Jika direnungkan lebih jauh, sebenarnya konsep hidup kekal dalam kekristenan berbicara tentang dimensi kualitas hidup. Disebut kekal bukan karena hidup terus, melainkan mampu menghasilkan nilai yang bersifat kekal. Kesenangan, kesuksesan, kemenangan – yang selalu dikejar dan diupayakan orang – tidaklah kekal. Tetapi, hidup yang berbuahkan cinta kasih, pengampunan dan perdamaian adalah hidup yang memiliki kekekalan secara kualitas. Kekekalan itu tidak menanti di seberang kematian, melainkan ada di sini, sekarang yang kita kenal sebagai manusia baru. Dengan demikian, hidup kekal adalah hidup yang menghasilkan nilai-nilai kekal, yakni nilai-nilai Kerajaan Allah (Kingship of God). Kekal atau tidaknya hidup seseorang juga dapat diukur dari buah kekekalan nilai yang ia hasilkan dalam kesehariannya (Matius 7:20)

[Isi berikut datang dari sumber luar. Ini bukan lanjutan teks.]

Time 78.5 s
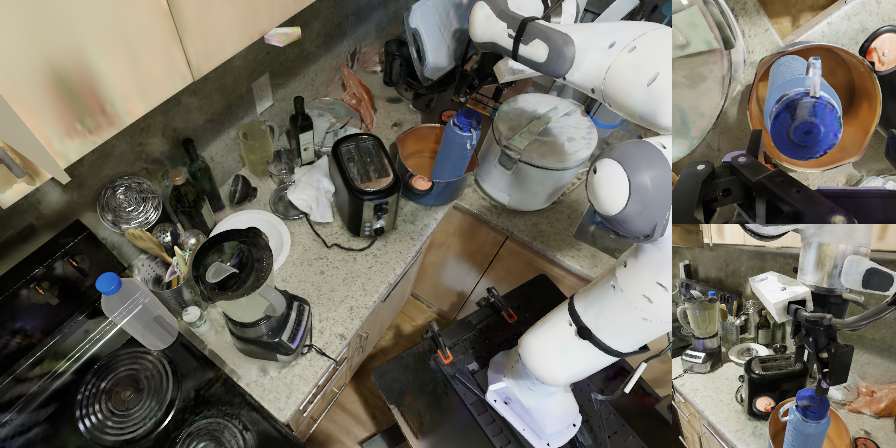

Yang menarik, dalam kekristenan kekekalan hidup itu tak dapat diupayakan sendiri, tetapi karena anugerah Allah. Kekekalan hidup yang dianugerahkan Allah di hati manusia (Pengkhotbah 3:11) begitu sulit diwujudnyatakan, sampai Kristus hadir dan membuka mata kita tentang apa dan bagaimanakah kekekalan itu. Jika hidup kekal hanya dilihat dalam dimensi kuantitas (asal percaya pasti selamat dan tidak akan mati – walau hidupnya kedodoran), maka anugerah hidup kekal itu hanya menjadi hadiah murahan (cheap grace). Disebut murahan, karena siapa saja bisa menerima, walau kualitas kesehariannya parah. Alam persekutuan dengan Kristus, kekekalan yang dianugerahkan bagi manusia adalah kekekalan dalam arti kualitas. Buah dari persekutuan dengan Kristus adalah hidup yang elegan, menghasilkan keharmonisan relasi dengan Tuhan, sesama dan seluruh ciptaan: Kekekalan yang mampu mengembalikan bumi ciptaanNya menjadi “Eden Baru”. Dengan penghayatan yang demikian, kita mampu melihat anugerah Allah.